Extension of chart parsing implementation to handle grammars with 

feature structures as nodes. 

""" 

from __future__ import print_function 

 

from nltk.compat import xrange 

from nltk.featstruct import FeatStruct, unify, FeatStructParser, TYPE, find_variables 

from nltk.sem import logic 

from nltk.tree import Tree 

from nltk.grammar import (Nonterminal, Production, ContextFreeGrammar, 

                          FeatStructNonterminal, is_nonterminal, 

                          is_terminal) 

from nltk.parse.chart import (TreeEdge, Chart, ChartParser, EdgeI, 

                              FundamentalRule, LeafInitRule, 

                              EmptyPredictRule, BottomUpPredictRule, 

                              SingleEdgeFundamentalRule, 

                              BottomUpPredictCombineRule, 

                              CachedTopDownPredictRule, 

                              TopDownInitRule) 

 

#//////////////////////////////////////////////////////////// 

# Tree Edge 

#//////////////////////////////////////////////////////////// 

 

class FeatureTreeEdge(TreeEdge): 

    """ 

    A specialized tree edge that allows shared variable bindings 

    between nonterminals on the left-hand side and right-hand side. 

 

    Each ``FeatureTreeEdge`` contains a set of ``bindings``, i.e., a 

    dictionary mapping from variables to values.  If the edge is not 

    complete, then these bindings are simply stored.  However, if the 

    edge is complete, then the constructor applies these bindings to 

    every nonterminal in the edge whose symbol implements the 

    interface ``SubstituteBindingsI``. 

    """ 

    def __init__(self, span, lhs, rhs, dot=0, bindings=None): 

        """ 

        Construct a new edge.  If the edge is incomplete (i.e., if 

        ``dot<len(rhs)``), then store the bindings as-is.  If the edge 

        is complete (i.e., if ``dot==len(rhs)``), then apply the 

        bindings to all nonterminals in ``lhs`` and ``rhs``, and then 

        clear the bindings.  See ``TreeEdge`` for a description of 

        the other arguments. 

        """ 

        if bindings is None: bindings = {} 

 

        # If the edge is complete, then substitute in the bindings, 

        # and then throw them away.  (If we didn't throw them away, we 

        # might think that 2 complete edges are different just because 

        # they have different bindings, even though all bindings have 

        # already been applied.) 

        if dot == len(rhs) and bindings: 

            lhs = self._bind(lhs, bindings) 

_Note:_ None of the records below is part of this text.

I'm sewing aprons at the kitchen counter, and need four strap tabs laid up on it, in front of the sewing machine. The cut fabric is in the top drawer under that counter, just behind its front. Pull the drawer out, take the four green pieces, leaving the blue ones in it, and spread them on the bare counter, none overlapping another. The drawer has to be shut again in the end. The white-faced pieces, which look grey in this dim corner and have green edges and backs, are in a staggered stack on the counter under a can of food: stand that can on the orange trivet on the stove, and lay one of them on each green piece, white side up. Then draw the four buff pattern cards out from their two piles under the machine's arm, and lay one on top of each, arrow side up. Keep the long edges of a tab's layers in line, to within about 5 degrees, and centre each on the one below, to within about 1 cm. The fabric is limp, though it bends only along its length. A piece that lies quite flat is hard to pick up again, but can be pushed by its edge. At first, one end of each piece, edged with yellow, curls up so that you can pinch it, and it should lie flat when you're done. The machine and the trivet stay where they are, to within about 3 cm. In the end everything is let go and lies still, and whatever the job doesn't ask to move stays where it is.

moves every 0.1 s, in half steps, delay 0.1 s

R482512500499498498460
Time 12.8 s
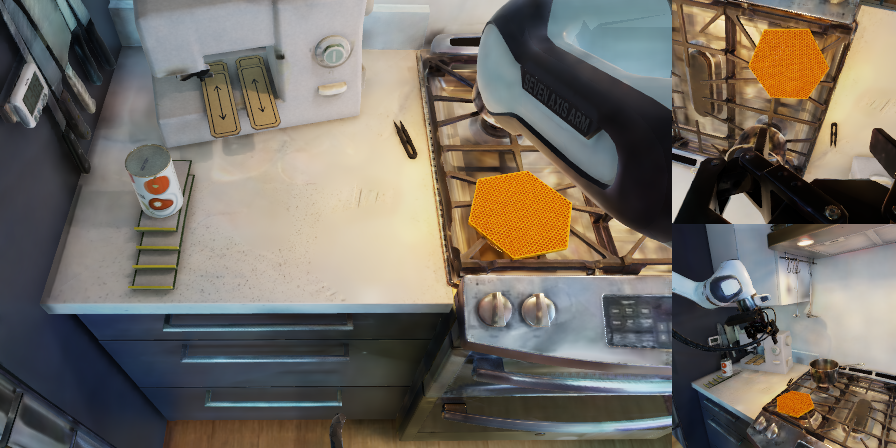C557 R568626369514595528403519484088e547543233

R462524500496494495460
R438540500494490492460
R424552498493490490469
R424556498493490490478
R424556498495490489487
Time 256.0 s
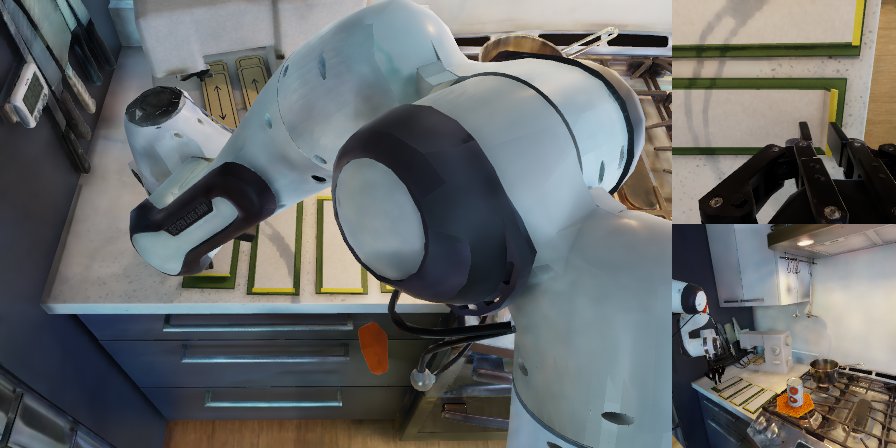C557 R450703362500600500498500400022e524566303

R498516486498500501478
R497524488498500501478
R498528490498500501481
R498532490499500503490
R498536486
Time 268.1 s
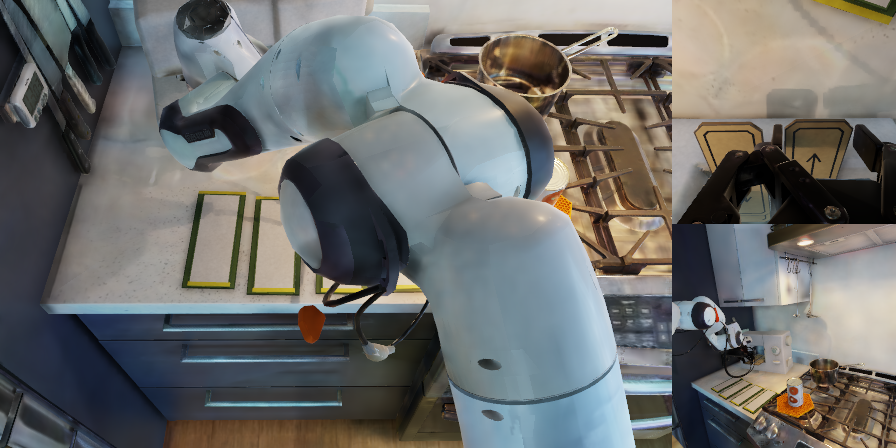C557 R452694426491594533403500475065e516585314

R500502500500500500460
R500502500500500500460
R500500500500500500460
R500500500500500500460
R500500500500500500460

            rhs = [self._bind(elt, bindings) for elt in rhs] 

            bindings = {} 

 

        # Initialize the edge. 

        TreeEdge.__init__(self, span, lhs, rhs, dot) 

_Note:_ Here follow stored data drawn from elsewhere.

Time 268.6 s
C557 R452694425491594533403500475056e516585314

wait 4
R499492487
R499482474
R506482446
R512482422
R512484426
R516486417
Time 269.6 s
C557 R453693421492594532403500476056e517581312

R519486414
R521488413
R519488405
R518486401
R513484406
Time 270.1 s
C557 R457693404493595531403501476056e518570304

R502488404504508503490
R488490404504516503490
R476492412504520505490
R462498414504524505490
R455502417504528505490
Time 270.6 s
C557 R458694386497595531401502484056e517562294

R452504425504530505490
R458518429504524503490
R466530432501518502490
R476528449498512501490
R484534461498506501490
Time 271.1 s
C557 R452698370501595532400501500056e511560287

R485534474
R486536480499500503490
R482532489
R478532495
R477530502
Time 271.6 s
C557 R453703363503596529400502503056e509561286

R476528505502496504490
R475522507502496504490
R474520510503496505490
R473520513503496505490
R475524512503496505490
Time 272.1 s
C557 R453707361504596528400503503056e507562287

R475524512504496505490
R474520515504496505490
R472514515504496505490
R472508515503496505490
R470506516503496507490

        self._bindings = bindings 

 

    @staticmethod 

    def from_production(production, index): 

        """ 

        :return: A new ``TreeEdge`` formed from the given production. 

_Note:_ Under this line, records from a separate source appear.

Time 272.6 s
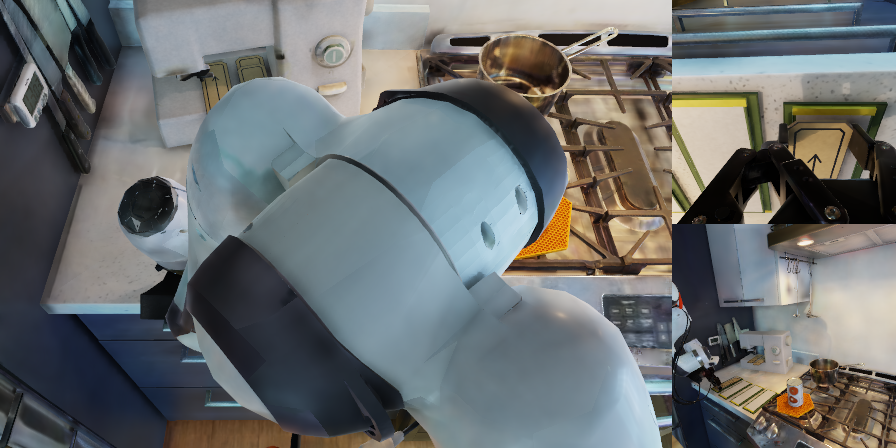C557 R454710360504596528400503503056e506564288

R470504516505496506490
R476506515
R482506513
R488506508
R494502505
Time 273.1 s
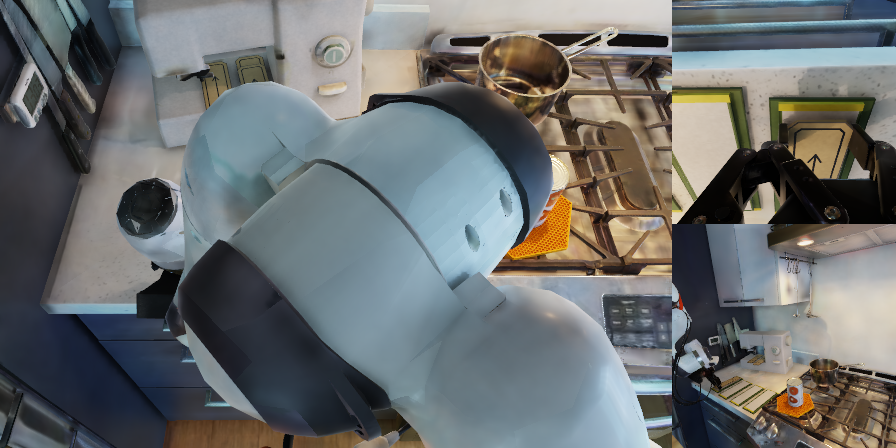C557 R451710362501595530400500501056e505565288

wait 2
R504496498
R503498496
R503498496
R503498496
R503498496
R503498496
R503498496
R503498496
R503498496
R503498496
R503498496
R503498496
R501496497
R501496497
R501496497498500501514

            The new edge's left-hand side and right-hand side will 

            be taken from ``production``; its span will be 

            ``(index,index)``; and its dot position will be ``0``. 

        :rtype: TreeEdge 

        """ 

        return FeatureTreeEdge(span=(index, index), lhs=production.lhs(), 

                               rhs=production.rhs(), dot=0) 

 

    def move_dot_forward(self, new_end, bindings=None): 

        """ 

        :return: A new ``FeatureTreeEdge`` formed from this edge. 

            The new edge's dot position is increased by ``1``, 

            and its end index will be replaced by ``new_end``. 

        :rtype: FeatureTreeEdge 

        :param new_end: The new end index. 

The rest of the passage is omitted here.